ストンリバーの日記

「詰将棋パラダイス」同人作家が語る将棋一般ブログ

将棋世界ムック本「羽生善治」

谷川浩司九段に続いて標記のマイナビムック本が最近出版された。

囲碁棋士張栩さんとの巻頭対談を一番興味深く読んだ。

そのなかでも、特に目を引いた詰将棋と詰碁に論じた部分を抜粋する。


羽生:張さんは「詰碁」が得意でよく作られるそうですが、実戦の寄せと関係しますか。


張栩:関係はしています。読みの早さ、正確さは大事ですので。でも若い頃は作るのも
   好きだったんですが、最近は何かだんだんできなくなってきて。不勉強なだけかも
   知れませんが、年齢による変化もあるんでしょうか。将棋はどうですか。


羽生:将棋の場合、詰将棋と実戦はかなりの別物です。詰将棋に類似した形が実戦で
   出るかというと、特に難しい詰将棋は実戦ではまず現れません。
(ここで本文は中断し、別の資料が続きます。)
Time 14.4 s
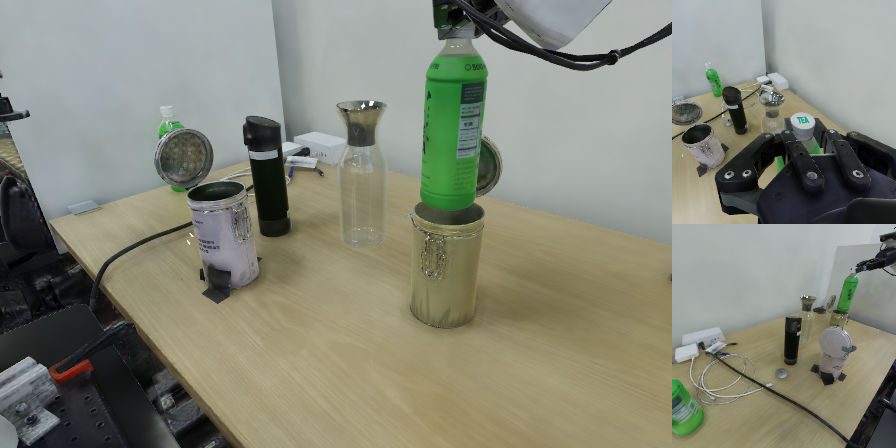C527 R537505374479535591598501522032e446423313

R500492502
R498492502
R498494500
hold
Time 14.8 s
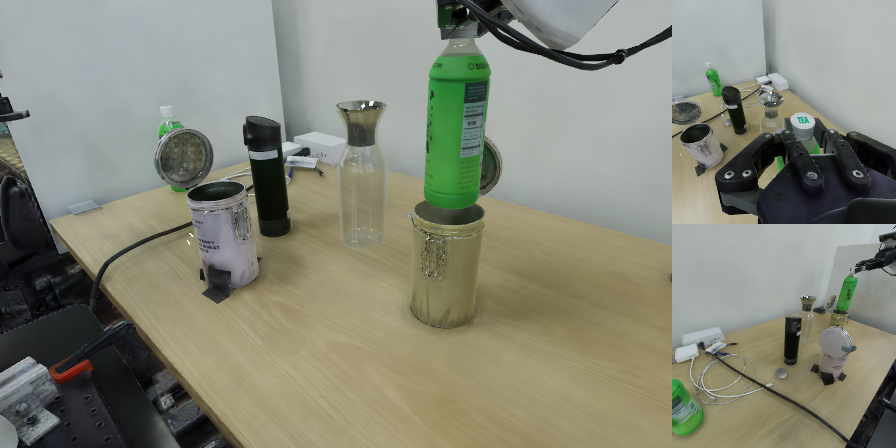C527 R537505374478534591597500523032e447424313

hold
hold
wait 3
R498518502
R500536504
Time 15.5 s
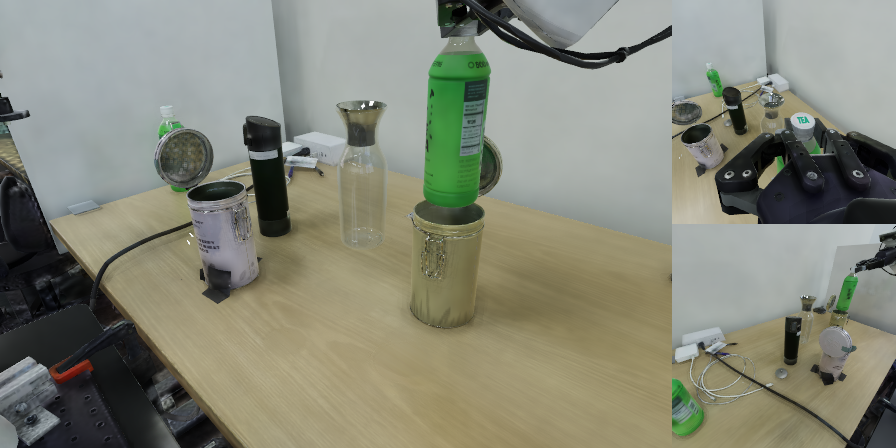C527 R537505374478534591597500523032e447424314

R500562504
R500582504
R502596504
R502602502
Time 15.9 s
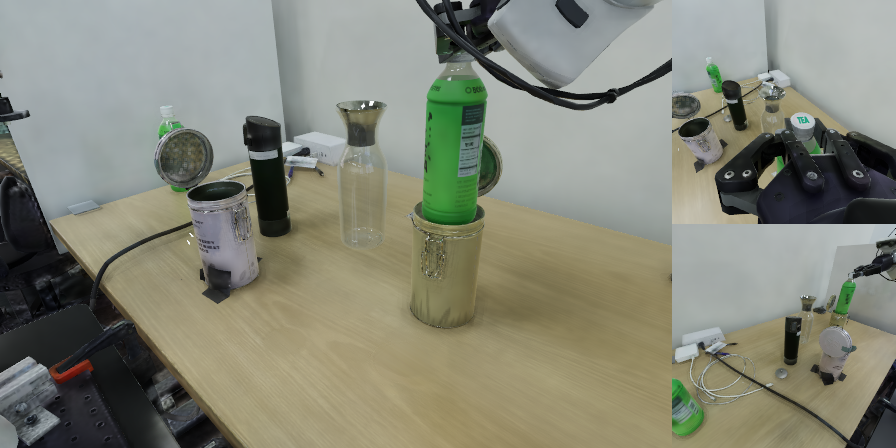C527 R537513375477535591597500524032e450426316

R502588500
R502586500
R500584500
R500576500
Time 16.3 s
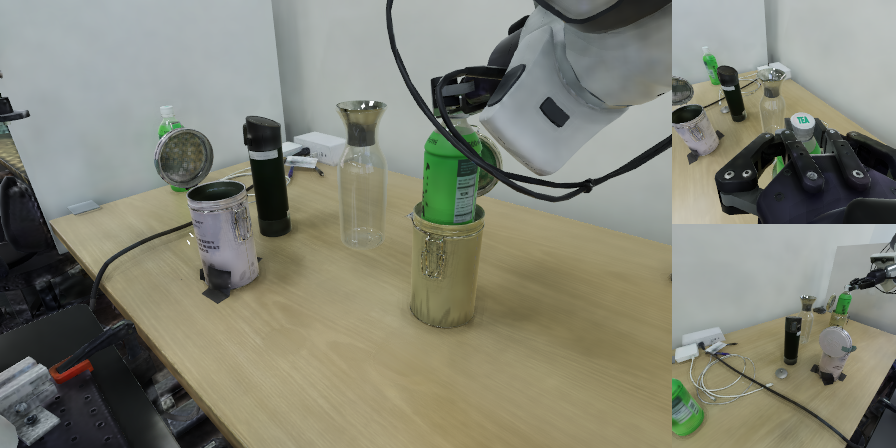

そのあたりは、
   詰碁と囲碁の実戦の関係とはちょっと違うのかなという気はしています。
   あとプロ棋士でも詰将棋を作れる人と作れない人がいて、私は全然作れません、
   簡単なのはともかく、谷川先生のように作れる方もいますが、作れない方が
   大多数ではないかなあ。時間と労力も必要ですし、あと構想も。


張栩:いろんな碁の勉強をしてきましたが、若い時は自分が上の方に行けるかも分から
   ないし、勉強をしながら自分の名前が残せたらいいなと思って詰碁を作り始めた
   んです。でもだんだん結果を残していくと、別に詰碁で自分の名を残さなくても
   いいかなと。


さて、注目するのは張栩さんの詰碁を作りはじめた動機が自分の名前が残せたらいいな

という部分である。これはまるで、ある時期指し将棋に見切りをつけて、詰将棋

傾注していく一部、詰将棋作家の姿勢に近いものがある。

私は指し将棋の終盤が強くなりたくて詰将棋を解いていたら、逆にその魅力に取り

つかれてしまった。いわば、ミイラ取りがミイラになるという典型なのである。

世阿弥花伝書の中に「時分の花」という言葉がある。10代は10代の花が咲き、

20代は20代の花が咲くように人は誰でも、時の勢いで咲く花の時期というもの

がある。人によっては県代表という時分の花が咲くかもしれない。

しかし、所詮、アマは後世に残るような棋譜や碁譜を残せるものではない。

そこで、私は「時分の花」ではなく、「まことの花」を詰将棋に追い求めている

のであるが、いまだ二流の詰将棋作家の域を出ないのである。